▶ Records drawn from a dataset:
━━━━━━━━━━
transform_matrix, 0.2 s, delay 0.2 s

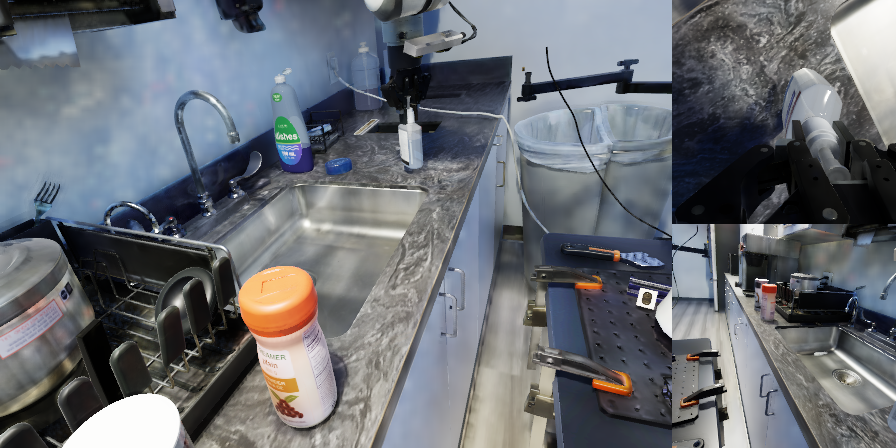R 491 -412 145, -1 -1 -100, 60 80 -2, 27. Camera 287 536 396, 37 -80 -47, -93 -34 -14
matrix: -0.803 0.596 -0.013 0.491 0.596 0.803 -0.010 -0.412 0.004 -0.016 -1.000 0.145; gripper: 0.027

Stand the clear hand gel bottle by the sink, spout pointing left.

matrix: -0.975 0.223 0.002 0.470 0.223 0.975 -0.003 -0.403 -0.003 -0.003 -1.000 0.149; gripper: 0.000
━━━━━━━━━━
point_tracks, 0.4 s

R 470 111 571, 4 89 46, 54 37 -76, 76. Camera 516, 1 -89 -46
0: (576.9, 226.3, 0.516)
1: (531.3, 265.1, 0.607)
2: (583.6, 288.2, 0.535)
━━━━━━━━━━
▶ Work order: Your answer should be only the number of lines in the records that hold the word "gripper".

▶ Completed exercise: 2